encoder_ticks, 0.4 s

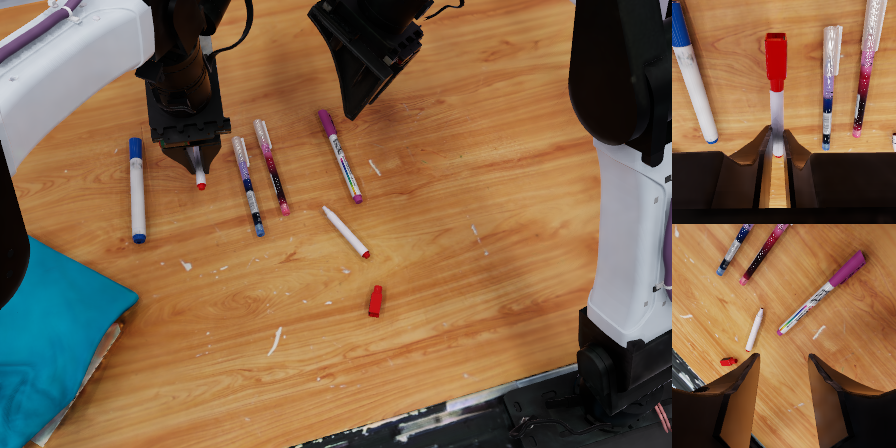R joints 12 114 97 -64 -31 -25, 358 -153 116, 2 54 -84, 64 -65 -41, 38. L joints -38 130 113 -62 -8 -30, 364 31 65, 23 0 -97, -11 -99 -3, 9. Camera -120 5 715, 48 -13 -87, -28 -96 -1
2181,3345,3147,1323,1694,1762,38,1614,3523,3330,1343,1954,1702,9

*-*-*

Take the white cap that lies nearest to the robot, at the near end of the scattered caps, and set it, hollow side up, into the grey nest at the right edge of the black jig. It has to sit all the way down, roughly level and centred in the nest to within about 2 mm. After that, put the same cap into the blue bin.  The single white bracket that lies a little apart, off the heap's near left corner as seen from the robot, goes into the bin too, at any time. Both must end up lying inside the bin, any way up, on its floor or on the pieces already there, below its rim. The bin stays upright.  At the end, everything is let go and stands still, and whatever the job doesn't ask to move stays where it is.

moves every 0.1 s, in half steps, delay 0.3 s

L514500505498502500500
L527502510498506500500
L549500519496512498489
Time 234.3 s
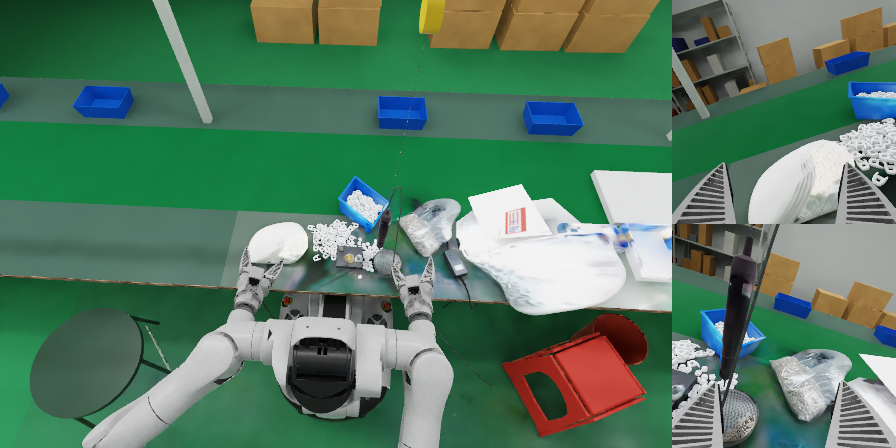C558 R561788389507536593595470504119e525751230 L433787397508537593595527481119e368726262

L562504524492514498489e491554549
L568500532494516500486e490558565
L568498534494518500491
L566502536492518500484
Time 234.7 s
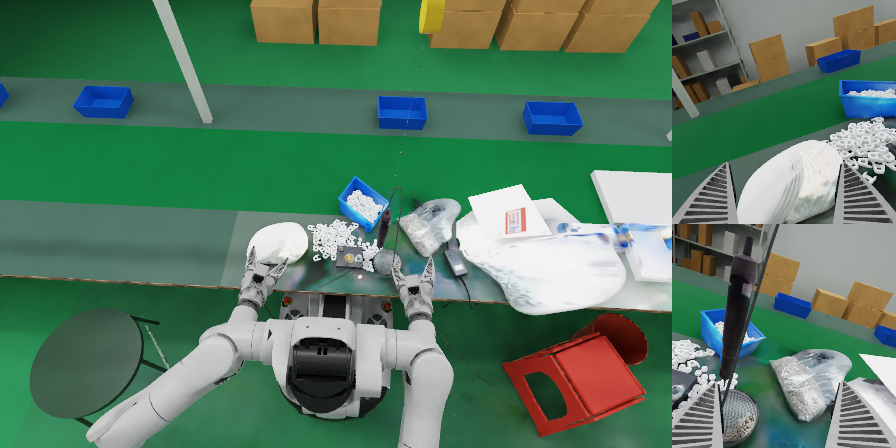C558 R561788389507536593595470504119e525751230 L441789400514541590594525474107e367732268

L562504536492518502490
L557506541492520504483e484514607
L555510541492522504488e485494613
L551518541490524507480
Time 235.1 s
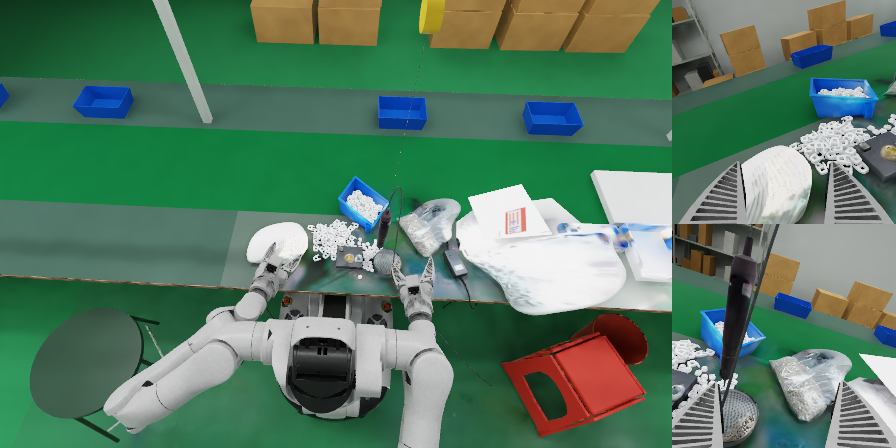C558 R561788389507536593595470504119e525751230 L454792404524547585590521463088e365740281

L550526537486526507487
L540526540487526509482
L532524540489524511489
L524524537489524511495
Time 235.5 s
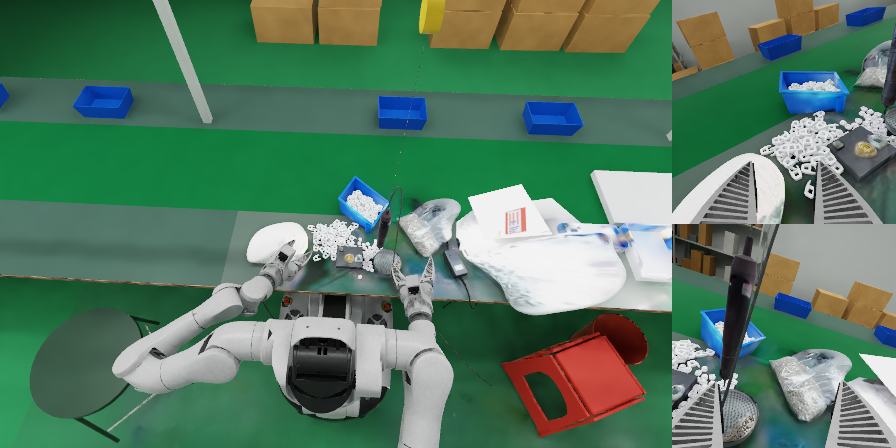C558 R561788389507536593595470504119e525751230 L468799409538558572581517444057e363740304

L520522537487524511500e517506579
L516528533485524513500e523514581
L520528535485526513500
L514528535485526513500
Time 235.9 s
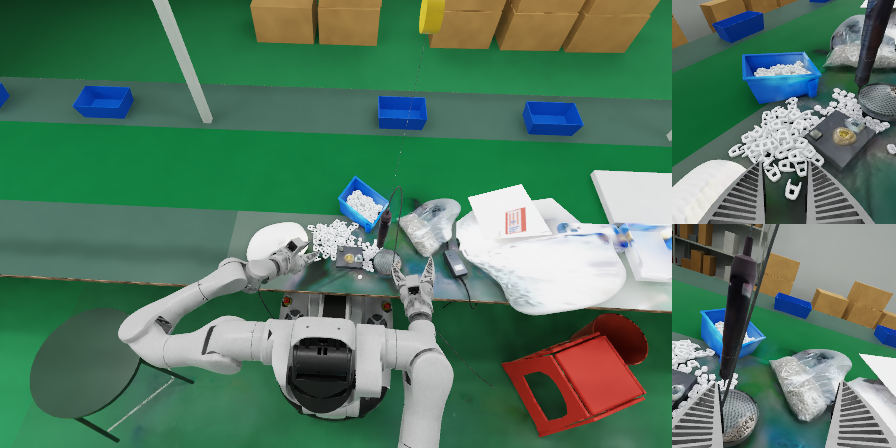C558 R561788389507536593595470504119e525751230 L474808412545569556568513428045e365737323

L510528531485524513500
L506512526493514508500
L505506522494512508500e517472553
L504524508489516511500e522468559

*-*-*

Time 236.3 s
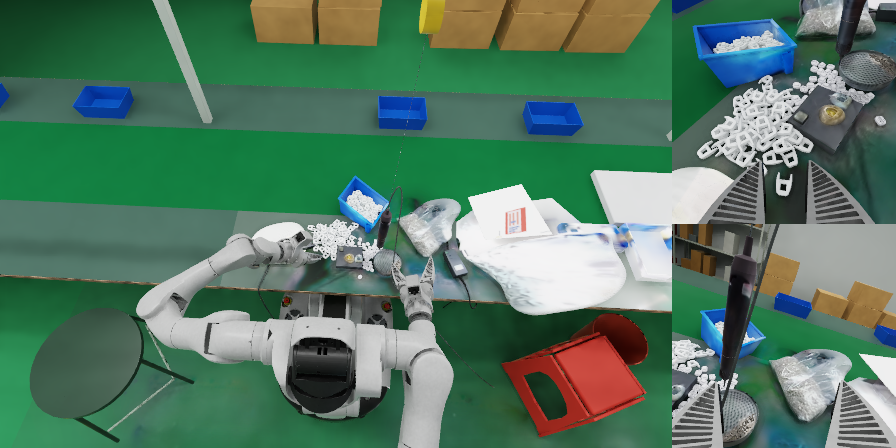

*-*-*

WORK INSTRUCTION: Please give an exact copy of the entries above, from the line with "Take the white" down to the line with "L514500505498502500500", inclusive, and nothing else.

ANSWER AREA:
Take the white cap that lies nearest to the robot, at the near end of the scattered caps, and set it, hollow side up, into the grey nest at the right edge of the black jig. It has to sit all the way down, roughly level and centred in the nest to within about 2 mm. After that, put the same cap into the blue bin.  The single white bracket that lies a little apart, off the heap's near left corner as seen from the robot, goes into the bin too, at any time. Both must end up lying inside the bin, any way up, on its floor or on the pieces already there, below its rim. The bin stays upright.  At the end, everything is let go and stands still, and whatever the job doesn't ask to move stays where it is.

moves every 0.1 s, in half steps, delay 0.3 s

L514500505498502500500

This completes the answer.